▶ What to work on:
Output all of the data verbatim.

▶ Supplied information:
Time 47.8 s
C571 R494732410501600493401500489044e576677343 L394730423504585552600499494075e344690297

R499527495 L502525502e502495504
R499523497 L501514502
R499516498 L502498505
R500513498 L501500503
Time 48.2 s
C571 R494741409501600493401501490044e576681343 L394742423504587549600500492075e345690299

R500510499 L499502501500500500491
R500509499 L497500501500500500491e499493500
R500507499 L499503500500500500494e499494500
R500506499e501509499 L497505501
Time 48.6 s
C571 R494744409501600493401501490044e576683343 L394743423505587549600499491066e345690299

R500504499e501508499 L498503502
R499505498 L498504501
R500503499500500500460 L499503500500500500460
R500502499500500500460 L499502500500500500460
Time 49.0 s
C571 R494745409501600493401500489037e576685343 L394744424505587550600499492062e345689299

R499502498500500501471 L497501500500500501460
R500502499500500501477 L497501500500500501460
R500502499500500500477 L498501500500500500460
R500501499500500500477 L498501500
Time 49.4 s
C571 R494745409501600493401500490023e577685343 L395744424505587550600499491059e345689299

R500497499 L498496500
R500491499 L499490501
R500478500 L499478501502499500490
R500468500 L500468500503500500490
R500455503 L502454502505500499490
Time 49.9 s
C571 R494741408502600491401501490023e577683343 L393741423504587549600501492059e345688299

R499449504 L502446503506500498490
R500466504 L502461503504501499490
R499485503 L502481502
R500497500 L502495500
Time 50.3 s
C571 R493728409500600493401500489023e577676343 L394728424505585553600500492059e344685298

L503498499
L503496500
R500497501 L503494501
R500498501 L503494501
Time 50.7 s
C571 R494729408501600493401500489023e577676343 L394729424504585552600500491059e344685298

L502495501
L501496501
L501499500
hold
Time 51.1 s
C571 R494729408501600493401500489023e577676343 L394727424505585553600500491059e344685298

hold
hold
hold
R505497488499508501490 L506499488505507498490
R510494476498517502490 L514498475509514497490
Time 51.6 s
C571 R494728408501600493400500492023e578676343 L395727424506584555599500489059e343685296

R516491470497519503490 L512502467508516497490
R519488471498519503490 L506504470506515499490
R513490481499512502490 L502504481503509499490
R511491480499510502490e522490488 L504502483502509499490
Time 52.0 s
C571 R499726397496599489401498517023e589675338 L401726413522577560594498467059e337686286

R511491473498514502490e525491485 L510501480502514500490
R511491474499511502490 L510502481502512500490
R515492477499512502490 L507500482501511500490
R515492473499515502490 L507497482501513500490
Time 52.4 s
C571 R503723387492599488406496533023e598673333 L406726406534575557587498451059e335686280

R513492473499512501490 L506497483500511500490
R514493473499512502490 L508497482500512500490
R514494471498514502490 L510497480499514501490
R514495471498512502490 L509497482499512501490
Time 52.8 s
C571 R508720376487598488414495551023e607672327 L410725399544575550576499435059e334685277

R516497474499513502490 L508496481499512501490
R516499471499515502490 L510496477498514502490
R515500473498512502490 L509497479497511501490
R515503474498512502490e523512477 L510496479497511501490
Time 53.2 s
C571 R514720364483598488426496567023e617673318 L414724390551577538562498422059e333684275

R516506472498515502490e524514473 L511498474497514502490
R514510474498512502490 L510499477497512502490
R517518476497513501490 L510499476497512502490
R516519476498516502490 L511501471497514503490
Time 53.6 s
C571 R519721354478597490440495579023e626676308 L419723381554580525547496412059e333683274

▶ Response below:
Time 47.8 s
C571 R494732410501600493401500489044e576677343 L394730423504585552600499494075e344690297

R499527495 L502525502e502495504
R499523497 L501514502
R499516498 L502498505
R500513498 L501500503
Time 48.2 s
C571 R494741409501600493401501490044e576681343 L394742423504587549600500492075e345690299

R500510499 L499502501500500500491
R500509499 L497500501500500500491e499493500
R500507499 L499503500500500500494e499494500
R500506499e501509499 L497505501
Time 48.6 s
C571 R494744409501600493401501490044e576683343 L394743423505587549600499491066e345690299

R500504499e501508499 L498503502
R499505498 L498504501
R500503499500500500460 L499503500500500500460
R500502499500500500460 L499502500500500500460
Time 49.0 s
C571 R494745409501600493401500489037e576685343 L394744424505587550600499492062e345689299

R499502498500500501471 L497501500500500501460
R500502499500500501477 L497501500500500501460
R500502499500500500477 L498501500500500500460
R500501499500500500477 L498501500
Time 49.4 s
C571 R494745409501600493401500490023e577685343 L395744424505587550600499491059e345689299

R500497499 L498496500
R500491499 L499490501
R500478500 L499478501502499500490
R500468500 L500468500503500500490
R500455503 L502454502505500499490
Time 49.9 s
C571 R494741408502600491401501490023e577683343 L393741423504587549600501492059e345688299

R499449504 L502446503506500498490
R500466504 L502461503504501499490
R499485503 L502481502
R500497500 L502495500
Time 50.3 s
C571 R493728409500600493401500489023e577676343 L394728424505585553600500492059e344685298

L503498499
L503496500
R500497501 L503494501
R500498501 L503494501
Time 50.7 s
C571 R494729408501600493401500489023e577676343 L394729424504585552600500491059e344685298

L502495501
L501496501
L501499500
hold
Time 51.1 s
C571 R494729408501600493401500489023e577676343 L394727424505585553600500491059e344685298

hold
hold
hold
R505497488499508501490 L506499488505507498490
R510494476498517502490 L514498475509514497490
Time 51.6 s
C571 R494728408501600493400500492023e578676343 L395727424506584555599500489059e343685296

R516491470497519503490 L512502467508516497490
R519488471498519503490 L506504470506515499490
R513490481499512502490 L502504481503509499490
R511491480499510502490e522490488 L504502483502509499490
Time 52.0 s
C571 R499726397496599489401498517023e589675338 L401726413522577560594498467059e337686286

R511491473498514502490e525491485 L510501480502514500490
R511491474499511502490 L510502481502512500490
R515492477499512502490 L507500482501511500490
R515492473499515502490 L507497482501513500490
Time 52.4 s
C571 R503723387492599488406496533023e598673333 L406726406534575557587498451059e335686280

R513492473499512501490 L506497483500511500490
R514493473499512502490 L508497482500512500490
R514494471498514502490 L510497480499514501490
R514495471498512502490 L509497482499512501490
Time 52.8 s
C571 R508720376487598488414495551023e607672327 L410725399544575550576499435059e334685277

R516497474499513502490 L508496481499512501490
R516499471499515502490 L510496477498514502490
R515500473498512502490 L509497479497511501490
R515503474498512502490e523512477 L510496479497511501490
Time 53.2 s
C571 R514720364483598488426496567023e617673318 L414724390551577538562498422059e333684275

R516506472498515502490e524514473 L511498474497514502490
R514510474498512502490 L510499477497512502490
R517518476497513501490 L510499476497512502490
R516519476498516502490 L511501471497514503490
Time 53.6 s
C571 R519721354478597490440495579023e626676308 L419723381554580525547496412059e333683274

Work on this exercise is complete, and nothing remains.